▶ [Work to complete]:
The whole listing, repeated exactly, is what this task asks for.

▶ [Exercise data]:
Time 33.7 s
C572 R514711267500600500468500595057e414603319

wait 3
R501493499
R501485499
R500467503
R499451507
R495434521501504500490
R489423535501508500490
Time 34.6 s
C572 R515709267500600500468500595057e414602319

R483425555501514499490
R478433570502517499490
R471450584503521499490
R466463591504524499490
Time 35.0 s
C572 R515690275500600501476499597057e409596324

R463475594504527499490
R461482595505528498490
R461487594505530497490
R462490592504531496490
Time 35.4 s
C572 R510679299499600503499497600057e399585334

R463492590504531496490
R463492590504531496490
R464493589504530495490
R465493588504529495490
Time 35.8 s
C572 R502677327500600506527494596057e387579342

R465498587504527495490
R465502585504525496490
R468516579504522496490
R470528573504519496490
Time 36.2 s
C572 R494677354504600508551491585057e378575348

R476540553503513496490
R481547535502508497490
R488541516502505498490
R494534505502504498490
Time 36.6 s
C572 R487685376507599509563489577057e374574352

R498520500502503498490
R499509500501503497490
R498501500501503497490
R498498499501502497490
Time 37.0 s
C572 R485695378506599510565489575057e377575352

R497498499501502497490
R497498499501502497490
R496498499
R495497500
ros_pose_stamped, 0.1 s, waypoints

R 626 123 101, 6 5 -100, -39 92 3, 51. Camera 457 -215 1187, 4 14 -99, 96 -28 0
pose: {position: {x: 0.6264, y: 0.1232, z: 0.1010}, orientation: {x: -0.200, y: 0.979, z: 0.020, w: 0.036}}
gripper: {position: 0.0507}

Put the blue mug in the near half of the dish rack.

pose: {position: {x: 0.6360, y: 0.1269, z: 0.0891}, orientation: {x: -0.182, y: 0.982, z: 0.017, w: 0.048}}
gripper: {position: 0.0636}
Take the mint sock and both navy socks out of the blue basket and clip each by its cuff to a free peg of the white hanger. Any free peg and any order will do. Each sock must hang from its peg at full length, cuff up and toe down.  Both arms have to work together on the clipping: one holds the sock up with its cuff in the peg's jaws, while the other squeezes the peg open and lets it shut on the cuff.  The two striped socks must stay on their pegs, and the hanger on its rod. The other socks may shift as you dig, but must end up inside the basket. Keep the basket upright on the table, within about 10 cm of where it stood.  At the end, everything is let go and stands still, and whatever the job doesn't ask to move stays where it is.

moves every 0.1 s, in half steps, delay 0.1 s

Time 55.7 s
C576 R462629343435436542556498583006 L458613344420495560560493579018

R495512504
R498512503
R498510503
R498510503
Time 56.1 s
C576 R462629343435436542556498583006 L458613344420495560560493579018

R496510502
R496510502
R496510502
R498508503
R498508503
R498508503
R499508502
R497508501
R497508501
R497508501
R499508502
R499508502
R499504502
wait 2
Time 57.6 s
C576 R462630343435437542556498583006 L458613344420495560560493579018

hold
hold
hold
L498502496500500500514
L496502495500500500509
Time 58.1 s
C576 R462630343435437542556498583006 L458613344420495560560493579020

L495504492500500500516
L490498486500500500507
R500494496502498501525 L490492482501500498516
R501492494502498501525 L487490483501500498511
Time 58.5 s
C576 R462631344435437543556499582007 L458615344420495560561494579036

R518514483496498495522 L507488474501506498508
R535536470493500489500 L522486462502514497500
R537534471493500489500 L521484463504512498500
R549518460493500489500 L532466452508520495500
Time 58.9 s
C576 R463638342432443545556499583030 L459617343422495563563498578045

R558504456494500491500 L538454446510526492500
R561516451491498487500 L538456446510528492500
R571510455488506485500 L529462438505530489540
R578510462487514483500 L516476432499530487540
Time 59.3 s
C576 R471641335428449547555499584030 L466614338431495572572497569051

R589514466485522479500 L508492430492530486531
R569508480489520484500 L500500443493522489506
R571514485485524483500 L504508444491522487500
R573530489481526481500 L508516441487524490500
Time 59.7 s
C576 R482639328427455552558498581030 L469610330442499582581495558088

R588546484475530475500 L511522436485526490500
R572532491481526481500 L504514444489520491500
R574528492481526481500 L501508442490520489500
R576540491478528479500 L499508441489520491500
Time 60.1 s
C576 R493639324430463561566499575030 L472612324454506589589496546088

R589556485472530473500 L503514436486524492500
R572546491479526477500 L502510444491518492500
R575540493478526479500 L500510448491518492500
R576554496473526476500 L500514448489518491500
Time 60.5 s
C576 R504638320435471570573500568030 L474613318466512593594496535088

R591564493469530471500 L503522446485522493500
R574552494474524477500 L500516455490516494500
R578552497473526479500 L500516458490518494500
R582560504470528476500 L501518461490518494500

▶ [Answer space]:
Time 33.7 s
C572 R514711267500600500468500595057e414603319

wait 3
R501493499
R501485499
R500467503
R499451507
R495434521501504500490
R489423535501508500490
Time 34.6 s
C572 R515709267500600500468500595057e414602319

R483425555501514499490
R478433570502517499490
R471450584503521499490
R466463591504524499490
Time 35.0 s
C572 R515690275500600501476499597057e409596324

R463475594504527499490
R461482595505528498490
R461487594505530497490
R462490592504531496490
Time 35.4 s
C572 R510679299499600503499497600057e399585334

R463492590504531496490
R463492590504531496490
R464493589504530495490
R465493588504529495490
Time 35.8 s
C572 R502677327500600506527494596057e387579342

R465498587504527495490
R465502585504525496490
R468516579504522496490
R470528573504519496490
Time 36.2 s
C572 R494677354504600508551491585057e378575348

R476540553503513496490
R481547535502508497490
R488541516502505498490
R494534505502504498490
Time 36.6 s
C572 R487685376507599509563489577057e374574352

R498520500502503498490
R499509500501503497490
R498501500501503497490
R498498499501502497490
Time 37.0 s
C572 R485695378506599510565489575057e377575352

R497498499501502497490
R497498499501502497490
R496498499
R495497500
ros_pose_stamped, 0.1 s, waypoints

R 626 123 101, 6 5 -100, -39 92 3, 51. Camera 457 -215 1187, 4 14 -99, 96 -28 0
pose: {position: {x: 0.6264, y: 0.1232, z: 0.1010}, orientation: {x: -0.200, y: 0.979, z: 0.020, w: 0.036}}
gripper: {position: 0.0507}

Put the blue mug in the near half of the dish rack.

pose: {position: {x: 0.6360, y: 0.1269, z: 0.0891}, orientation: {x: -0.182, y: 0.982, z: 0.017, w: 0.048}}
gripper: {position: 0.0636}
Take the mint sock and both navy socks out of the blue basket and clip each by its cuff to a free peg of the white hanger. Any free peg and any order will do. Each sock must hang from its peg at full length, cuff up and toe down.  Both arms have to work together on the clipping: one holds the sock up with its cuff in the peg's jaws, while the other squeezes the peg open and lets it shut on the cuff.  The two striped socks must stay on their pegs, and the hanger on its rod. The other socks may shift as you dig, but must end up inside the basket. Keep the basket upright on the table, within about 10 cm of where it stood.  At the end, everything is let go and stands still, and whatever the job doesn't ask to move stays where it is.

moves every 0.1 s, in half steps, delay 0.1 s

Time 55.7 s
C576 R462629343435436542556498583006 L458613344420495560560493579018

R495512504
R498512503
R498510503
R498510503
Time 56.1 s
C576 R462629343435436542556498583006 L458613344420495560560493579018

R496510502
R496510502
R496510502
R498508503
R498508503
R498508503
R499508502
R497508501
R497508501
R497508501
R499508502
R499508502
R499504502
wait 2
Time 57.6 s
C576 R462630343435437542556498583006 L458613344420495560560493579018

hold
hold
hold
L498502496500500500514
L496502495500500500509
Time 58.1 s
C576 R462630343435437542556498583006 L458613344420495560560493579020

L495504492500500500516
L490498486500500500507
R500494496502498501525 L490492482501500498516
R501492494502498501525 L487490483501500498511
Time 58.5 s
C576 R462631344435437543556499582007 L458615344420495560561494579036

R518514483496498495522 L507488474501506498508
R535536470493500489500 L522486462502514497500
R537534471493500489500 L521484463504512498500
R549518460493500489500 L532466452508520495500
Time 58.9 s
C576 R463638342432443545556499583030 L459617343422495563563498578045

R558504456494500491500 L538454446510526492500
R561516451491498487500 L538456446510528492500
R571510455488506485500 L529462438505530489540
R578510462487514483500 L516476432499530487540
Time 59.3 s
C576 R471641335428449547555499584030 L466614338431495572572497569051

R589514466485522479500 L508492430492530486531
R569508480489520484500 L500500443493522489506
R571514485485524483500 L504508444491522487500
R573530489481526481500 L508516441487524490500
Time 59.7 s
C576 R482639328427455552558498581030 L469610330442499582581495558088

R588546484475530475500 L511522436485526490500
R572532491481526481500 L504514444489520491500
R574528492481526481500 L501508442490520489500
R576540491478528479500 L499508441489520491500
Time 60.1 s
C576 R493639324430463561566499575030 L472612324454506589589496546088

R589556485472530473500 L503514436486524492500
R572546491479526477500 L502510444491518492500
R575540493478526479500 L500510448491518492500
R576554496473526476500 L500514448489518491500
Time 60.5 s
C576 R504638320435471570573500568030 L474613318466512593594496535088

R591564493469530471500 L503522446485522493500
R574552494474524477500 L500516455490516494500
R578552497473526479500 L500516458490518494500
R582560504470528476500 L501518461490518494500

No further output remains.